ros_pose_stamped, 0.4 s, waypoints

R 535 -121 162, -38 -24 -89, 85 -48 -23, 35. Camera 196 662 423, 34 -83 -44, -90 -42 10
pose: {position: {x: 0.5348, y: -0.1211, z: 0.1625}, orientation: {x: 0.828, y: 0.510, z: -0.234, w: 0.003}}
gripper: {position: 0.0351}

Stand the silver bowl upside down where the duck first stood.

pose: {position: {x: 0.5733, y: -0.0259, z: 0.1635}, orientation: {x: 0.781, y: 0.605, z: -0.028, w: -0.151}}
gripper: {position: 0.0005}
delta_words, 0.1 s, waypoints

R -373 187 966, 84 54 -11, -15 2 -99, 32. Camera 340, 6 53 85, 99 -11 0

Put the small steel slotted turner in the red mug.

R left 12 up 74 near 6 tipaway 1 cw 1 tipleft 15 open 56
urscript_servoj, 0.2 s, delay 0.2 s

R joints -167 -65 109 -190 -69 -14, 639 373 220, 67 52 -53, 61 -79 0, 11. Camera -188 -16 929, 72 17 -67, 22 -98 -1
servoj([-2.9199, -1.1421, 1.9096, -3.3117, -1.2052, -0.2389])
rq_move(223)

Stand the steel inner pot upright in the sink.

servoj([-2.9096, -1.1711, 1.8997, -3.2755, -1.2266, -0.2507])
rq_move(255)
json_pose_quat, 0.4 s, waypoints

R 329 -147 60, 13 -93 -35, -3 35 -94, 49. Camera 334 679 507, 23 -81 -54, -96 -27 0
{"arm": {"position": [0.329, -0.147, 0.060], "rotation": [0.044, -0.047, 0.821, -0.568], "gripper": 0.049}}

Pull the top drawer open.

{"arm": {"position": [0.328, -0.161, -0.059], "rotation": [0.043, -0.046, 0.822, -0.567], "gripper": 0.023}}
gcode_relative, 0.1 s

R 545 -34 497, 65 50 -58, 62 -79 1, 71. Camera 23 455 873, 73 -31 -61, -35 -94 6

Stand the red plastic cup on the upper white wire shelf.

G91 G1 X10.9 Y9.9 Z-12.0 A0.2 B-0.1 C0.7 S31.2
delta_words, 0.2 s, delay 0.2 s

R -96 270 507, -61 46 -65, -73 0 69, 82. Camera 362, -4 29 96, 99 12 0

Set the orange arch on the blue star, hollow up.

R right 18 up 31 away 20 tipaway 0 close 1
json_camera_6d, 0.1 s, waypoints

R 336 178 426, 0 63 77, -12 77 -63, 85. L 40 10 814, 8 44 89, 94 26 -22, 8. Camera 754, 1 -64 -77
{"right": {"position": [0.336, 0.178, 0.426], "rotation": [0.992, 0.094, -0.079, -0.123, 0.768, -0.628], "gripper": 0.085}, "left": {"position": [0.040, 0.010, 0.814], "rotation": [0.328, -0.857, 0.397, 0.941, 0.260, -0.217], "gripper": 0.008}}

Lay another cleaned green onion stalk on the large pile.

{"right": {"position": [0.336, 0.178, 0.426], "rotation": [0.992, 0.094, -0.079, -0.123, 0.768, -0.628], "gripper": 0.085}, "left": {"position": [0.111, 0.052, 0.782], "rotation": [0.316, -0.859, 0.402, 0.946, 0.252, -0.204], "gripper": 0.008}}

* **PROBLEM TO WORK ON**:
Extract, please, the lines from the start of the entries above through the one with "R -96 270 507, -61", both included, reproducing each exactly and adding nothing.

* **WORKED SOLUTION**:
ros_pose_stamped, 0.4 s, waypoints

R 535 -121 162, -38 -24 -89, 85 -48 -23, 35. Camera 196 662 423, 34 -83 -44, -90 -42 10
pose: {position: {x: 0.5348, y: -0.1211, z: 0.1625}, orientation: {x: 0.828, y: 0.510, z: -0.234, w: 0.003}}
gripper: {position: 0.0351}

Stand the silver bowl upside down where the duck first stood.

pose: {position: {x: 0.5733, y: -0.0259, z: 0.1635}, orientation: {x: 0.781, y: 0.605, z: -0.028, w: -0.151}}
gripper: {position: 0.0005}
delta_words, 0.1 s, waypoints

R -373 187 966, 84 54 -11, -15 2 -99, 32. Camera 340, 6 53 85, 99 -11 0

Put the small steel slotted turner in the red mug.

R left 12 up 74 near 6 tipaway 1 cw 1 tipleft 15 open 56
urscript_servoj, 0.2 s, delay 0.2 s

R joints -167 -65 109 -190 -69 -14, 639 373 220, 67 52 -53, 61 -79 0, 11. Camera -188 -16 929, 72 17 -67, 22 -98 -1
servoj([-2.9199, -1.1421, 1.9096, -3.3117, -1.2052, -0.2389])
rq_move(223)

Stand the steel inner pot upright in the sink.

servoj([-2.9096, -1.1711, 1.8997, -3.2755, -1.2266, -0.2507])
rq_move(255)
json_pose_quat, 0.4 s, waypoints

R 329 -147 60, 13 -93 -35, -3 35 -94, 49. Camera 334 679 507, 23 -81 -54, -96 -27 0
{"arm": {"position": [0.329, -0.147, 0.060], "rotation": [0.044, -0.047, 0.821, -0.568], "gripper": 0.049}}

Pull the top drawer open.

{"arm": {"position": [0.328, -0.161, -0.059], "rotation": [0.043, -0.046, 0.822, -0.567], "gripper": 0.023}}
gcode_relative, 0.1 s

R 545 -34 497, 65 50 -58, 62 -79 1, 71. Camera 23 455 873, 73 -31 -61, -35 -94 6

Stand the red plastic cup on the upper white wire shelf.

G91 G1 X10.9 Y9.9 Z-12.0 A0.2 B-0.1 C0.7 S31.2
delta_words, 0.2 s, delay 0.2 s

R -96 270 507, -61 46 -65, -73 0 69, 82. Camera 362, -4 29 96, 99 12 0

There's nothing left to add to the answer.